It occurs to him, then, that the thing could be exhausted for more than one reason. Stan’s touch may be lulling it towards sleep, but it’s also lost more blood than any creature rightly should—no wonder it’s on the verge of passing out just from a little preening.

“Here, c’mon,” says Stan, removing his fingers from its feathers. “I gotta look at your back, Six. We gotta get these patched up.”

Stan splashes a clean pack of gauze with saline, using it to clean the crusted blood around the wounds. The moment he passes the gauze over the edge of one, however, the thing flinches away from him. A high, nervous growl pinches in its throat, and it shifts to put its back to the wall. 

“I need to see it. I know it hurts, but we gotta clean it up.” 

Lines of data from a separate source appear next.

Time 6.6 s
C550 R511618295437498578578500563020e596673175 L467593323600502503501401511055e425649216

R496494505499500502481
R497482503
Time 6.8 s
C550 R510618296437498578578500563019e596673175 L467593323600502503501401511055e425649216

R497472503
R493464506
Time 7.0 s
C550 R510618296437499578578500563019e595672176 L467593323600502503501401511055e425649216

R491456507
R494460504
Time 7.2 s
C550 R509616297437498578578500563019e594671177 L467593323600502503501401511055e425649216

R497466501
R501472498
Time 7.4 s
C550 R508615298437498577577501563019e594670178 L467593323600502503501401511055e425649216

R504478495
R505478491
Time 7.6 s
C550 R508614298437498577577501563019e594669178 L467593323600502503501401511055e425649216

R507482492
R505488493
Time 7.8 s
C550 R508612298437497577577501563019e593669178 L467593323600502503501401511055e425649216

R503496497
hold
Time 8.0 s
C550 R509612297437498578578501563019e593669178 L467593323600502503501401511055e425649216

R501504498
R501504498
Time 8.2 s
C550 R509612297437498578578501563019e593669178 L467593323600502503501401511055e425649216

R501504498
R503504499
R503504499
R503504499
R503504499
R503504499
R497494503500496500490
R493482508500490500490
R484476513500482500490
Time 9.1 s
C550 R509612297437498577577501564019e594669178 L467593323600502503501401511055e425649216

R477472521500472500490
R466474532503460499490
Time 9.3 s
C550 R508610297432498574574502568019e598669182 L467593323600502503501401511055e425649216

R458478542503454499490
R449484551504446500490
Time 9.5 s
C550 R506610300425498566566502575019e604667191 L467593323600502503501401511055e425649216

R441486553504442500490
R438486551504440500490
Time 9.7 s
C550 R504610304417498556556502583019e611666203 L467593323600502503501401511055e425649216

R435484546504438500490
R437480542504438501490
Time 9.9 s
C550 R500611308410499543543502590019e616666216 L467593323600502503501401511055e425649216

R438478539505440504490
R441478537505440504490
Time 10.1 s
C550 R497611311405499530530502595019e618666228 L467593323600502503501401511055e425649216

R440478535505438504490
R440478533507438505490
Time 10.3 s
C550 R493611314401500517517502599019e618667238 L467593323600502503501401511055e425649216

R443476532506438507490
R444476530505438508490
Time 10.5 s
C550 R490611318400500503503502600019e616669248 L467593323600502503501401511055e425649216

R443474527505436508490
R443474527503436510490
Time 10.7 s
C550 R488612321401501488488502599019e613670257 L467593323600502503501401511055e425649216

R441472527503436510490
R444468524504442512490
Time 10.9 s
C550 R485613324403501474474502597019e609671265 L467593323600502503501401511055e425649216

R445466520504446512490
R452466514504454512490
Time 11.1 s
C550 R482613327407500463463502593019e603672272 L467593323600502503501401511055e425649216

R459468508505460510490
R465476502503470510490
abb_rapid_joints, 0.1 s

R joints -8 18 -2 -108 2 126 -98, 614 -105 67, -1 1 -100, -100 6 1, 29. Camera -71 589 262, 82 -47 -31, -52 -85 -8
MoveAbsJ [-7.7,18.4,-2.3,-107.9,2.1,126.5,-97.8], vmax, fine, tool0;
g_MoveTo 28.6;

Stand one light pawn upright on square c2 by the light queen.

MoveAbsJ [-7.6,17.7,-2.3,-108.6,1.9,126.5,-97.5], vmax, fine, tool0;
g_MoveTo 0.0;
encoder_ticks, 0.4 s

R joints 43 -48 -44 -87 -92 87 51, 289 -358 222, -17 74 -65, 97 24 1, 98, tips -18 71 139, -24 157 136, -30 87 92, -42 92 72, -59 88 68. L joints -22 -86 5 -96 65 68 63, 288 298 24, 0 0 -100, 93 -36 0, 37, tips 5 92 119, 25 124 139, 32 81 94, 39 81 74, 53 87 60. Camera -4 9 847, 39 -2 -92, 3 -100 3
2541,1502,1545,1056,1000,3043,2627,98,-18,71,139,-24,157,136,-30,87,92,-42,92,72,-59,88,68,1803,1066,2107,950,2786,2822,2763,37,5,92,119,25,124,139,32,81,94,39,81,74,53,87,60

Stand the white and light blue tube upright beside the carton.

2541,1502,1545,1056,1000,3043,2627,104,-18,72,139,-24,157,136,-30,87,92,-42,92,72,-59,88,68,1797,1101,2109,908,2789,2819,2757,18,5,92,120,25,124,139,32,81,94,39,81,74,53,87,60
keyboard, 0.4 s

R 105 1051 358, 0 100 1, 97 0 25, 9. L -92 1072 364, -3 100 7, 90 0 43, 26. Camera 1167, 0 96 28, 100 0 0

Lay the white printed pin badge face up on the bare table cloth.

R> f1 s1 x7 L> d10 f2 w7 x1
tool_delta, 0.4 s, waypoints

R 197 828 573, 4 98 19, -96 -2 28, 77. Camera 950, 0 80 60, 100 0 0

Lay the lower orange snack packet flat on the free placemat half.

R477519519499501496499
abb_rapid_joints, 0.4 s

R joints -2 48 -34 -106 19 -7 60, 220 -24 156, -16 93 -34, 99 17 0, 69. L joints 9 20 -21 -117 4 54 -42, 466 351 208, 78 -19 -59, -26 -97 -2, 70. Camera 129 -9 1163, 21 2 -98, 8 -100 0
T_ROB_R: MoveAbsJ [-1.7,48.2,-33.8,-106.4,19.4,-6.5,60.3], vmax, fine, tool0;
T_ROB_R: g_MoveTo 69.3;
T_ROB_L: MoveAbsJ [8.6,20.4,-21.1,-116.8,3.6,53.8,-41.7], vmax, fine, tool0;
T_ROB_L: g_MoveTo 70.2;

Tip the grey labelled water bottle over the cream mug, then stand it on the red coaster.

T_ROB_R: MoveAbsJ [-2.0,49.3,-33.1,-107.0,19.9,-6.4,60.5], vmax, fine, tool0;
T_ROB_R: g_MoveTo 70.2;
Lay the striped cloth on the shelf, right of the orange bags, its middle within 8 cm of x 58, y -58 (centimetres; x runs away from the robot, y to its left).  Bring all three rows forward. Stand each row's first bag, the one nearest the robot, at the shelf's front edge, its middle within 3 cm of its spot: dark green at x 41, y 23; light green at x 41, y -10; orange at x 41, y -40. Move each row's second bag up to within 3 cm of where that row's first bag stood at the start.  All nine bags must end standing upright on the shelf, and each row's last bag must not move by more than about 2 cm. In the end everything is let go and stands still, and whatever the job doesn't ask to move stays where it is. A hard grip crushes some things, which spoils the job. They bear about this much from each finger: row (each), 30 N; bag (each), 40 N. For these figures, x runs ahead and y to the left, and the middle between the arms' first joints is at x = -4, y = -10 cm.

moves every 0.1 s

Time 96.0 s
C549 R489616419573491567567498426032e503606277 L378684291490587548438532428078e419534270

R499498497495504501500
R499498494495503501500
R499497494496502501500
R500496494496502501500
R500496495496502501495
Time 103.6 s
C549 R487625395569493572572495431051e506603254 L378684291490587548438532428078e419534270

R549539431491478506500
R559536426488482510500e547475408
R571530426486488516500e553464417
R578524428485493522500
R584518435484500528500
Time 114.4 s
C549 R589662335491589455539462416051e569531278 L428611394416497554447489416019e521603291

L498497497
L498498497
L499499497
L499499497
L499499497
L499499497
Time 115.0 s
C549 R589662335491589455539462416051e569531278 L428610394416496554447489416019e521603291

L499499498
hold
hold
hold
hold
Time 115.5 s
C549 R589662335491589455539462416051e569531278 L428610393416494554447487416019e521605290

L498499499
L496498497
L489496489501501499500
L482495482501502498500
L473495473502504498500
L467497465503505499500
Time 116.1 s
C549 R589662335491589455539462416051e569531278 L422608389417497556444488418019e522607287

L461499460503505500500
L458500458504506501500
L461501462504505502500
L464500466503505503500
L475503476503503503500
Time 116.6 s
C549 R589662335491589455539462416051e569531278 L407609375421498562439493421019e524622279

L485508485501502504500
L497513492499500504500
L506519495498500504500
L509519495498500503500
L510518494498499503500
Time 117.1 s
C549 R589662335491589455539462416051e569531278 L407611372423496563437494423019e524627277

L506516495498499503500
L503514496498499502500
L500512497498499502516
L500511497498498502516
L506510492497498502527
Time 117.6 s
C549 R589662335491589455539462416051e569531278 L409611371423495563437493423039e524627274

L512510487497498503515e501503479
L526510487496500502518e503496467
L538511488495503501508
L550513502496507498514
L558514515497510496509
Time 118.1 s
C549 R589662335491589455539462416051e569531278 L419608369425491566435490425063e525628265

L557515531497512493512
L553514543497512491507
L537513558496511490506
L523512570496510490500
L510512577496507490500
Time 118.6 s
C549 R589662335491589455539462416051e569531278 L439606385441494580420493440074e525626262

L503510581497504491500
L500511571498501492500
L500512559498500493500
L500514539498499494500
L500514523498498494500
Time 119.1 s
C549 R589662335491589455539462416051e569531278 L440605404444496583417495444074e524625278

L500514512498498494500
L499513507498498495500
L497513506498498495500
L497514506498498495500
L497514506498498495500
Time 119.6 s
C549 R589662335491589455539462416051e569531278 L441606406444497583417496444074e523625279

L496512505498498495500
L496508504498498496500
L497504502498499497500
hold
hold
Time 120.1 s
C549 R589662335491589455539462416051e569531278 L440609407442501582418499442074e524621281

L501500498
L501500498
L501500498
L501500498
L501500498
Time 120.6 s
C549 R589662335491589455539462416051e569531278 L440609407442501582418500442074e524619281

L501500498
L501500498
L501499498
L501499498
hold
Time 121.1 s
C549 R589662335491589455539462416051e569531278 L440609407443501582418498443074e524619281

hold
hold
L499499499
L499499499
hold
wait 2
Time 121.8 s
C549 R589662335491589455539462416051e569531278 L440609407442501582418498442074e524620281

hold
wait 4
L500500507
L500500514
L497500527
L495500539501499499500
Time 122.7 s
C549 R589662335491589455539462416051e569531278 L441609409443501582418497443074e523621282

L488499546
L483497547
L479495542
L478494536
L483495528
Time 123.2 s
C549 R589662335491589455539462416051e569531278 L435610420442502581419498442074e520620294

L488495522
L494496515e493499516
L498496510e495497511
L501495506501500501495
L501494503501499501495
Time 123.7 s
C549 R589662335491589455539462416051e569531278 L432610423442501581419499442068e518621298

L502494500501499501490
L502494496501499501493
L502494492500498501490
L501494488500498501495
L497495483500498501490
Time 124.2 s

The wounds probably need a hundred or so stitches, too—hell, he’d settle for staples—but Stan knows the odds of the thing holding still for that are pretty goddamn long. He could try restraining it, but he doesn’t want to freak it out any more than he has to. If there were some way to knock it out—

“Hold that thought,” Stan says, straightening and tossing the soiled gauze into the nearby biohazard bin. “I got an idea.”

Stan steps to the lab’s wall of cabinets, filtering through them until he finds the one he’s looking for: a box of bright orange bottles and tiny glass vials. Most had been here when he moved in, thirty years ago. He tries not to question why Ford had needed so many drugs—prefers to think he used them on his experiments, rather than on himself. But Stan’s been around the metaphorical block a few times, now, and he knows exactly what he needs from the stash if he wants to send the thing on a nice, sleepy sort of trip. He draws up a couple milliliters of clear fluid from one of the vials, flicking it to drive the air bubbles towards the top of the syringe. He presses the air out, fits on a slender needle, and slips it into his pocket.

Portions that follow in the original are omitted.